You can use corpus.py
to transform the raw inputs into a runnable Corpus data structure and generate the seeds of phenotypic topics.
Place dataset to the specific path ./data/
and then run the following code:
run(parser.parse_args(['process', '-n', '150', './data/', './store/']))
you also need to split the dataset into train/validation/test subset. The data path and detailed split ratio could be edited:
run(parser.parse_args(['split', 'store/test/', 'store/']))

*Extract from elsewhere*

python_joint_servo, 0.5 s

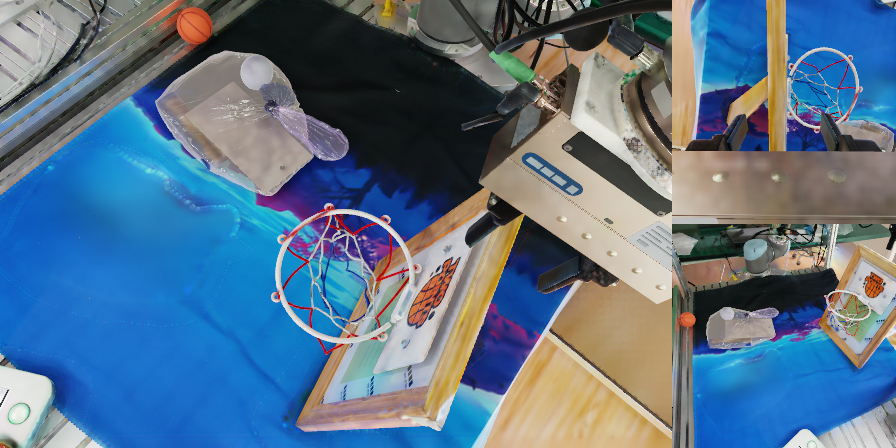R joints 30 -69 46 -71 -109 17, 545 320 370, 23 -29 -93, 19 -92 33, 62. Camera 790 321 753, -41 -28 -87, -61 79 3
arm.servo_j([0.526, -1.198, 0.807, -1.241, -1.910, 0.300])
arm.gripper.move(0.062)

The extracted PheCode-ICD mapping is located at path ./phecode_mapping/all_seed_topic_matrix.pt
, where each row and column represents a word and a topic, respectively.
For each phenotypic topic, count the frequency of its seed ICD codes under the PheCode by runing the file ./guide_prior/get_doc_phecode.py
For each phenotypic topic, train a 2-component GMM for the PheCode counts over all patients to have predictive probabilities (initial topic prior) by running the file ./guide_prior/get_prior_GMM.py
Compute the initial sufficient statistics by running the file: ./guide_prior/get_token_counts.py
We can run ./main.py
to perform seed-guided topic modelling on the extracted train data.
The execution code is:
run(parser.parse_args(['./test_store/', './result/']))
The topic hyperparameters of regular topics and seed topics need to fine-tune by minimizing the held-out negative log-likelihood on the validation set. We then apply MixEHR-Seed with the estiated hyperparameters on the train set.
The learned parameters are saved at ./parameters/
, we then evaluate the topic interpretability, phenotype prediction, and temporal disease progression analysis.